Johann Adolf of Schwarzenberg (20 September 1615 – 26 May 1683) was the first Prince of Schwarzenberg. A diplomat in the service of the Habsburgs, he was a member of the prestigious House of Schwarzenberg.

==Biography==
Johann Adolf of Schwarzenberg was born on 20 September 1615 in Wermelskirchen, then part of the Holy Empire. He was the son of Adam, Count of Schwarzenberg and Margareta von Palant.
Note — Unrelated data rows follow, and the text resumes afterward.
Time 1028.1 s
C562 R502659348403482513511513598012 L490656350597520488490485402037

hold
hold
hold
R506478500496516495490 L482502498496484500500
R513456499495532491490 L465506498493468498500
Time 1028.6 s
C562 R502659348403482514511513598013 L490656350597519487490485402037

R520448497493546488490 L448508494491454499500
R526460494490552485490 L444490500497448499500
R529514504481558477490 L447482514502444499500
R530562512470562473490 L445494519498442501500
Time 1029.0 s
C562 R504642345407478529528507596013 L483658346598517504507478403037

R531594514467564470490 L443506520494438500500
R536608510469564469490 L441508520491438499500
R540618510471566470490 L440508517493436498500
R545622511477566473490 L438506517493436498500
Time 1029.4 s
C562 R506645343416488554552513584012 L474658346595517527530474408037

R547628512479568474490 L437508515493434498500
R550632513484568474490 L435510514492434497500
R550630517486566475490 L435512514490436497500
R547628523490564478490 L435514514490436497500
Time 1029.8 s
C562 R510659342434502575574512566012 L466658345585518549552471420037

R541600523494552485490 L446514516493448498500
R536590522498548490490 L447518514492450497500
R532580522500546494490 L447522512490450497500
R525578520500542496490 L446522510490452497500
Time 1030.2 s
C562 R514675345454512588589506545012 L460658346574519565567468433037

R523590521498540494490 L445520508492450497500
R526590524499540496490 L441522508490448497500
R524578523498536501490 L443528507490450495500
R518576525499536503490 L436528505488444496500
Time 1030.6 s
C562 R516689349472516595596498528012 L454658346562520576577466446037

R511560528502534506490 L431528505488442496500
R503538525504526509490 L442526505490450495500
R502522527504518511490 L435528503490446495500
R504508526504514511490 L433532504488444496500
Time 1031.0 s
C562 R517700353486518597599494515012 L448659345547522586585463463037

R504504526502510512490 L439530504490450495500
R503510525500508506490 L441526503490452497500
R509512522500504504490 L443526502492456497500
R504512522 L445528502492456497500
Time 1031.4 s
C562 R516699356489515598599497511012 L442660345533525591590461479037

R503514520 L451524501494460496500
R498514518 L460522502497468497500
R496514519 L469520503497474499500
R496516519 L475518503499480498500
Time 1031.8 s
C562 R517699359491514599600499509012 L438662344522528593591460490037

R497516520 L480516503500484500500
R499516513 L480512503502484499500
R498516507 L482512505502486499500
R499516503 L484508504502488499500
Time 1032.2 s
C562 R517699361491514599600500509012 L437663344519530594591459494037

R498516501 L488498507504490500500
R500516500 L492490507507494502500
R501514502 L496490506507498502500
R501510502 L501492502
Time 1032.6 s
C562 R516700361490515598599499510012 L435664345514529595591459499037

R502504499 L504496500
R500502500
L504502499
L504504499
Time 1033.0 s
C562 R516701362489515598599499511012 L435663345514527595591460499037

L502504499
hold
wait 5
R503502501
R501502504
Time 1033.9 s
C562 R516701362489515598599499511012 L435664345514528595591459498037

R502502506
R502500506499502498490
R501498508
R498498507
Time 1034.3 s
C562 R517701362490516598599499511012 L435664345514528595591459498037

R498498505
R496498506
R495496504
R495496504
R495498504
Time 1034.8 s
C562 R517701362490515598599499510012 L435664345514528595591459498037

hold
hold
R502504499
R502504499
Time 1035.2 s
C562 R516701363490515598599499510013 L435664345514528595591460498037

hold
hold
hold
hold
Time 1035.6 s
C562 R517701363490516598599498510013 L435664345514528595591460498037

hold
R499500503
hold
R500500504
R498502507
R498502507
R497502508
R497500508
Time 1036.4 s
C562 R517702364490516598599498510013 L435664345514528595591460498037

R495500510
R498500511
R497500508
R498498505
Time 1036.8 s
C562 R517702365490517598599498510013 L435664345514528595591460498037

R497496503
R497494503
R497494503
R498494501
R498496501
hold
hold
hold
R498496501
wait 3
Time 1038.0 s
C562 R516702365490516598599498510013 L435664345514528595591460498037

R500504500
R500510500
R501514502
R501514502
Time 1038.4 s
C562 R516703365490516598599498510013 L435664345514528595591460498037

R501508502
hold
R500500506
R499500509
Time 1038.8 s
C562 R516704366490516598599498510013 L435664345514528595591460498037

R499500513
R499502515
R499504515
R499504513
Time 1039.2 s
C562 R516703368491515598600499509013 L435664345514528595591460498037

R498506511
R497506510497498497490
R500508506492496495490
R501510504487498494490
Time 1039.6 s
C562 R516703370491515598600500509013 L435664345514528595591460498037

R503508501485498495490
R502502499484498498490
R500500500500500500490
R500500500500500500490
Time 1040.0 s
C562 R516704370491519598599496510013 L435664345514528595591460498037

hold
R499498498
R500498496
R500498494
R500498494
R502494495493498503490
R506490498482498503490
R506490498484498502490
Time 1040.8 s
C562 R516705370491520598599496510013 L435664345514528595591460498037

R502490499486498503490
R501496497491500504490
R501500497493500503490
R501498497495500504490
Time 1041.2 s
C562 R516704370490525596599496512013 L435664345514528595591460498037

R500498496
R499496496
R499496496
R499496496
A shrewd diplomat, he first served in Vienna, before entering the service of Archduke Leopold Wilhelm of Austria, then Governor General of the Spanish Netherlands, of which he became chamberlain. He then lived in Brussels at the court of the Archduke. Johann Adolf was a very cultured and polyglot man, familiar with classical literature and a great patron of art. Over time, he collected a rich collection of works of art, which he passed on to his descendants.

He was highly appreciated by Archduke Leopold Wilhelm of Austria and appointed Knight of the Golden Fleece in 1650.

After the latter's death in 1662, Johann Adolf of Schwarzenberg settled permanently in Bohemia, thus acquiring the domains of Wittingau in 1660 and Frauenberg in 1661.

Johann Adolf was a good manager. He contributed a lot in improving the lands he owned, by for example, introducing new crops or supporting the development of crafts. Devout, he sought to help the poorest by founding, among other things, a refuge for the poor.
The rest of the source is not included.